展覧会について
Exhibition
1. コレクター片山正通
インテリアデザイナーとして世界的に脚光を浴びる片山正通ですが、多くのクライアントが驚くのは、時には矛盾した要素を含む要求が、高次元でかたちになり実現することです。常に「今までにないもの」を求められる片山の仕事は、クライアントの最大の理解者になることであり、プロジェクトに関わる全ての人、その「場」にこれから集まる人々を想像するというかたちのないマインドを的確にデザイン(設計)することから始まります。インテリアデザイナーの概念から大きくはみ出す片山のクリエイティヴィティは、建築デザイン、クリエイティヴディレクション、ディスプレイなど大小にかかわらず全てにおいて緻密に目を配る、妥協のない姿勢からもうかがえます。デザインを柔軟なツールとして駆使しながら発想を飛躍させ、異なるものを接続する手法は、実はユニークなコレクターとしての側面にも見ることができます。
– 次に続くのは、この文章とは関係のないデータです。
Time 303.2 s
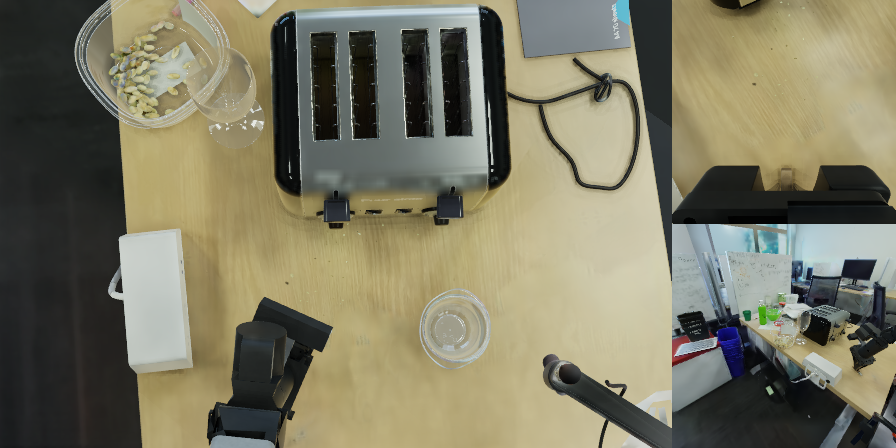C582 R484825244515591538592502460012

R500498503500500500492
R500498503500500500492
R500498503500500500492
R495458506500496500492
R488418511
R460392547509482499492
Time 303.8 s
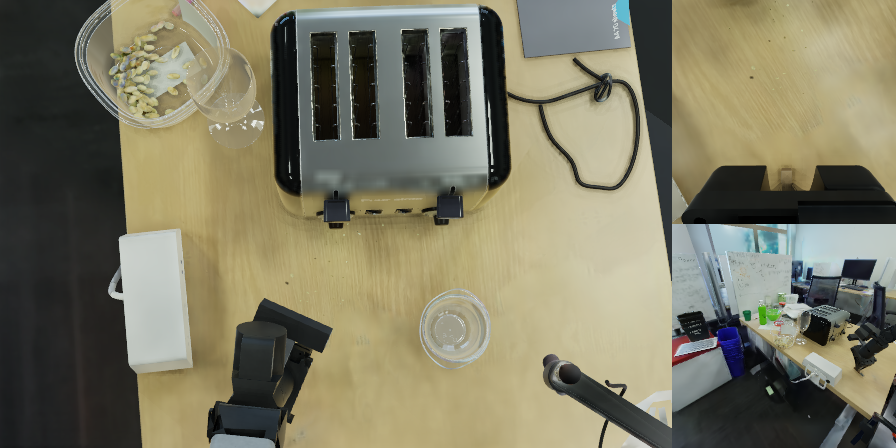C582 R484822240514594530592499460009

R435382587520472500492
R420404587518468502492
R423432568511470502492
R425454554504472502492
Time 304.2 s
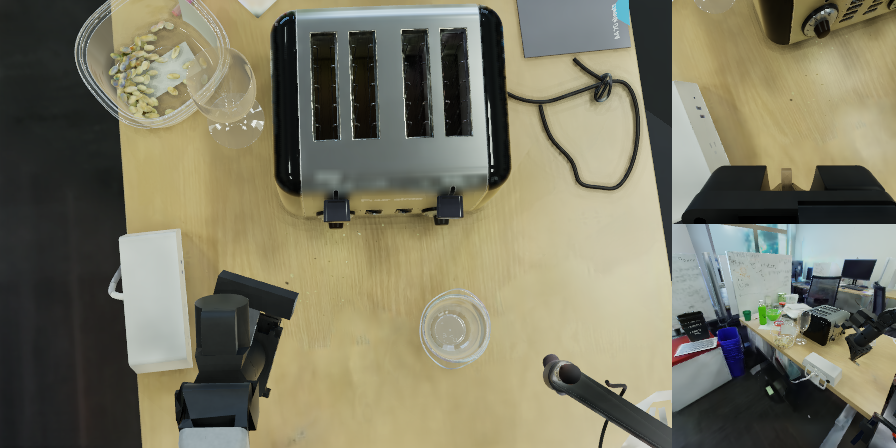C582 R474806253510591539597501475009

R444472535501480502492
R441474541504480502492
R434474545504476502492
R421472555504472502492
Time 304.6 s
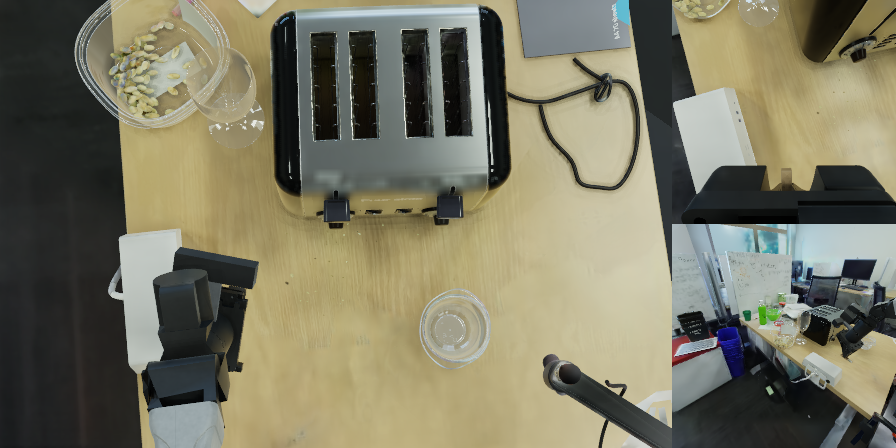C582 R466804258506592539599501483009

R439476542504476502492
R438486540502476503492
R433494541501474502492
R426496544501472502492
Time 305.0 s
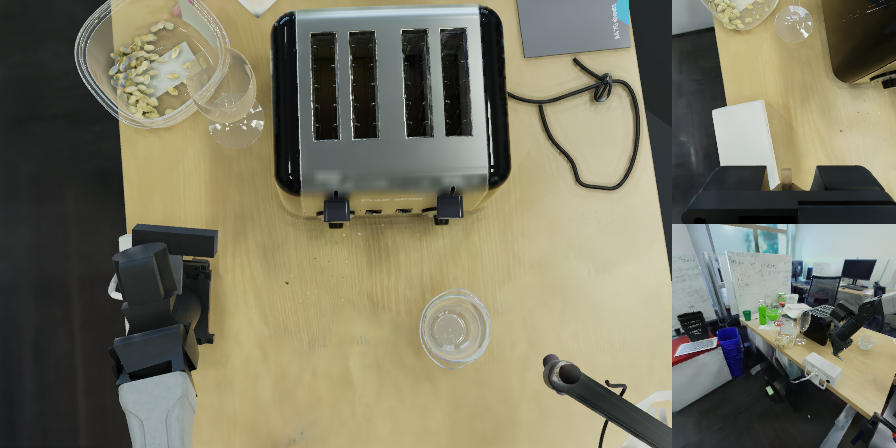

膨大なコレクションは、片山が手がける仕事の幅と同様に、さまざまなジャンルや時代のものが対象となっています。書籍、CD、動物の剥製、骨董、家具、多肉植物などから現代アートまで、多種多様なコレクションに向けられた好奇心や審美眼を通じて、片山のクリエイティヴィティの本質を探ることができるでしょう。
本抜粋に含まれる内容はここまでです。